The ASIC approach involves partitioning the problem into data and control planes. The data plane is implemented on an ASIC using programmable pipeline processing elements, while the control plane is implemented on either an embedded general-purpose processor subsystem or the host processor itself.
The data plane is mapped to an on-chip micro-network of programmable pipeline processors so that, for the most part, the data flow does not meander in and out of the chip. The ASIC should consist of tens of parameterized processors with simple point-to-point channels, organized to solve the transport data plane class of problems efficiently. This increases the effective memory bandwidth and processing power by over an order of magnitude.
Transport processing for tasks such as encryption, authentication, data digest, checksum, context lookup, manipulating payload bounds in out-of-order segments is very memory intensive. There may still be an off-chip memory but not in the performance path. With ASIC, the memory throughput requirement is small enough to enable single chip LAN-on-motherboard implementation, where the host memory doubles as the off-chip memory.
Getting memory fast
Using tens of simple processors that are largely parameterized in memory dimensions is an effective way to address in a TOE the need for fast memory access. Each processor complex is then designed as a modular sub-chip that is small enough not to fall into deep sub-micron traps. The channels that traverse these sub-chips need to be designed carefully to circumvent long wire issues.

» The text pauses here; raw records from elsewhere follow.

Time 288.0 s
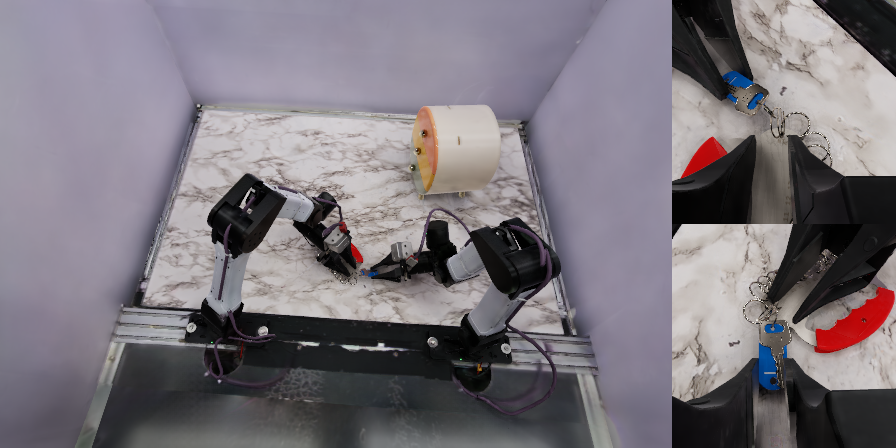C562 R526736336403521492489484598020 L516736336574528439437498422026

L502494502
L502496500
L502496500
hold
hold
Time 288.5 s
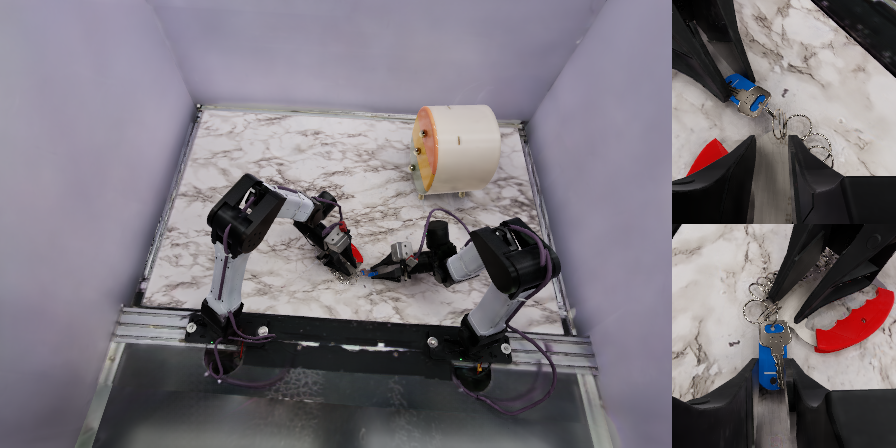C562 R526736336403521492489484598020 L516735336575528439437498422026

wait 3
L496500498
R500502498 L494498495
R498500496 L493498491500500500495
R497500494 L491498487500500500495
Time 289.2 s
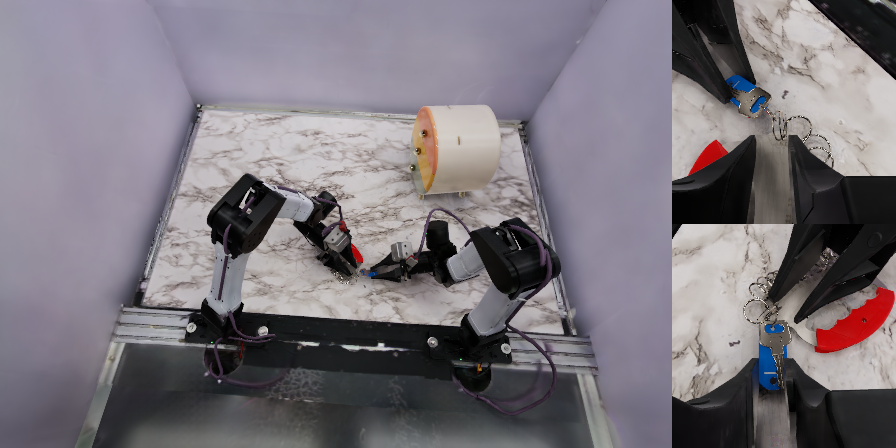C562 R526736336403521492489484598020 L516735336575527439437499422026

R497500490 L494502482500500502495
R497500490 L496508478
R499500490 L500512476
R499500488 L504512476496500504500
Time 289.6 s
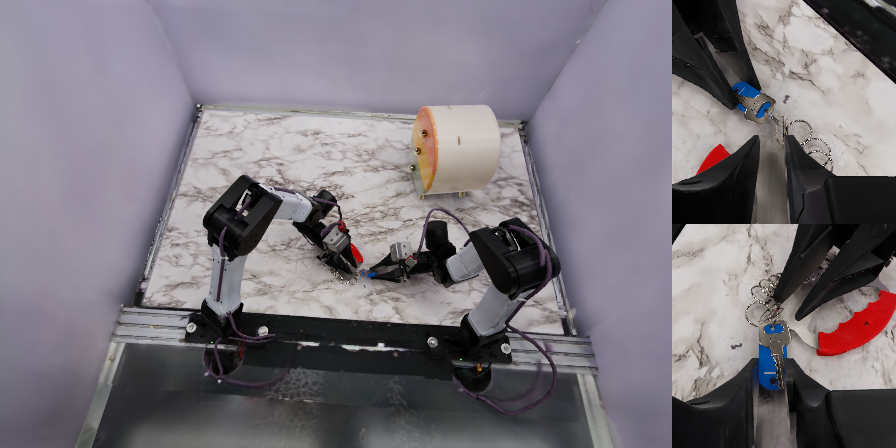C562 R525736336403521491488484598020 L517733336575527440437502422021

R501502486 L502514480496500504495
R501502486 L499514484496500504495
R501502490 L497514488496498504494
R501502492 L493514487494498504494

Such an ASIC brings an interesting set of design automation challenges that won't be well addressed by applying the traditional RTL-over-the-wall approach. However, a handful of technology developments have opened up new methods for design-for-layout, design-for-timing, design-for-skew, design-for-repair, and so on. The key is to have automated methods in place to rapidly traverse between architectural adjustments and near-layout, so a what-if analysis can be made efficiently to prevent costly rework and to speed the design of derivatives.

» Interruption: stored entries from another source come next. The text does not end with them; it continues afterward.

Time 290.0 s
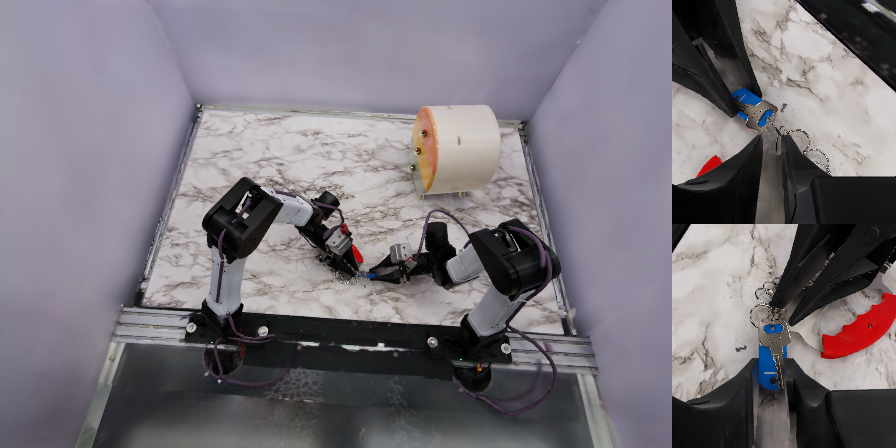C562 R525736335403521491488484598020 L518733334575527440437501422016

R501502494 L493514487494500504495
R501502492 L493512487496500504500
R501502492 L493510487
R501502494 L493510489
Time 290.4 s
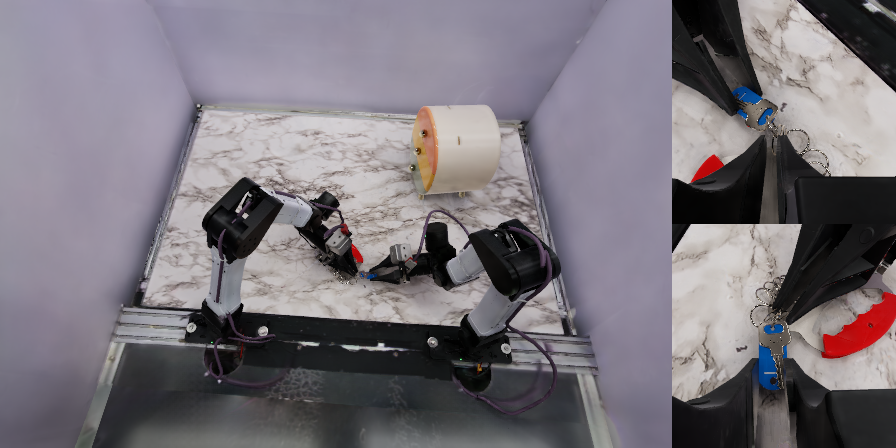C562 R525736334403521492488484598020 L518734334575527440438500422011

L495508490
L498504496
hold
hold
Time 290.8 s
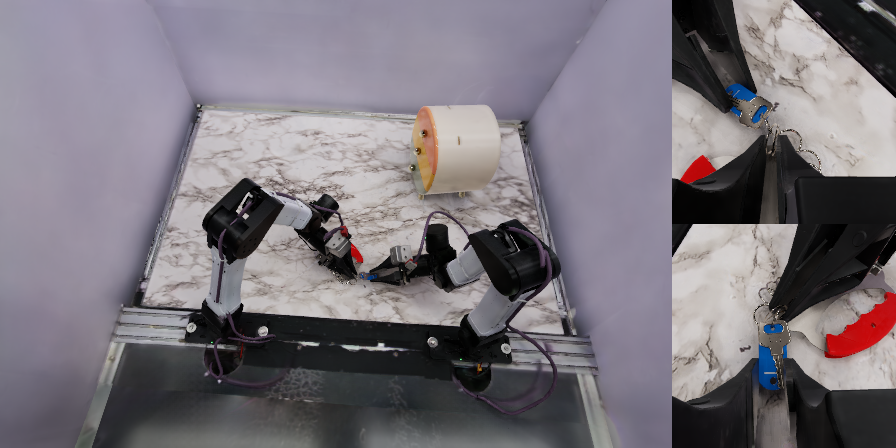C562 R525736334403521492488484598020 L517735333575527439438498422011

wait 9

Programming and validation is by far the most important aspect of TOE design. With the ASIC approach, the control plane is responsible for bulk of the programming complexity. Over 80 percent of code lines tends to be in the control plane. Therefore, it is imperative that the control plane be programmed in C under a well-known OS environment.

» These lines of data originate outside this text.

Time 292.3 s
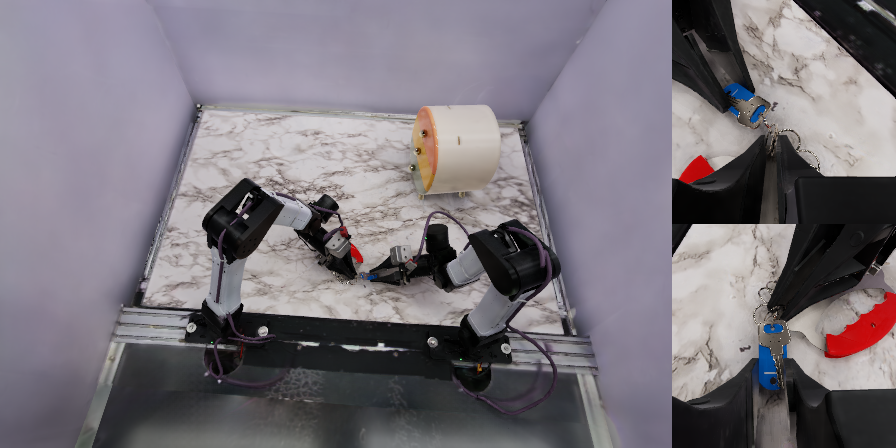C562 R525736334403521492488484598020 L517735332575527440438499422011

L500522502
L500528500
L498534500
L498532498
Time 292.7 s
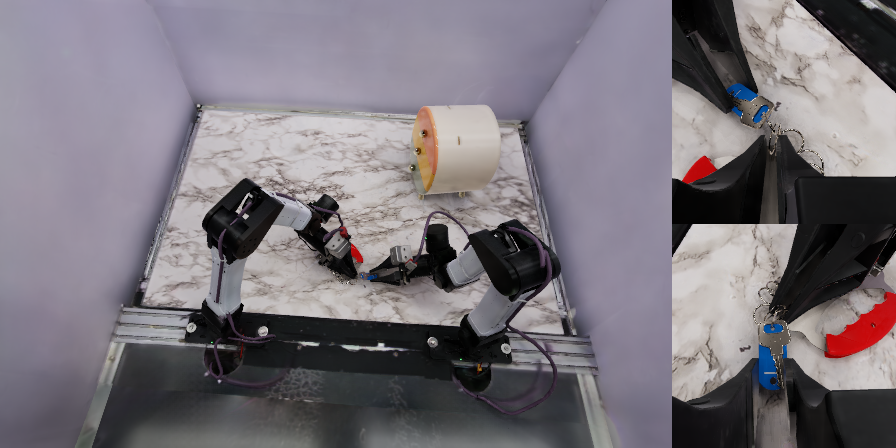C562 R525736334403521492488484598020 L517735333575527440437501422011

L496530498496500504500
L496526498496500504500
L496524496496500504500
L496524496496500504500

Programming tens of processors on the data plane ASIC, however, can be exponentially more complex than programming a single control plane general-purpose processor. The solution is to plan the architecture and tools up front, so as to provide the programmer with a single-processor view of tens of concurrent processes.
Thus, the data plane programming needs to be at fairly high level. As long as data objects are not visualized as bits and bytes, moving the language control structure closer to assembly programming works well. The key is to have an environment for co-design, where there is a rapid feedback between coding and debugging its effect in a near-real system. A bus functional model helps that runs at several orders of magnitude faster than RTL, followed by a systematic method to verify that against the RTL.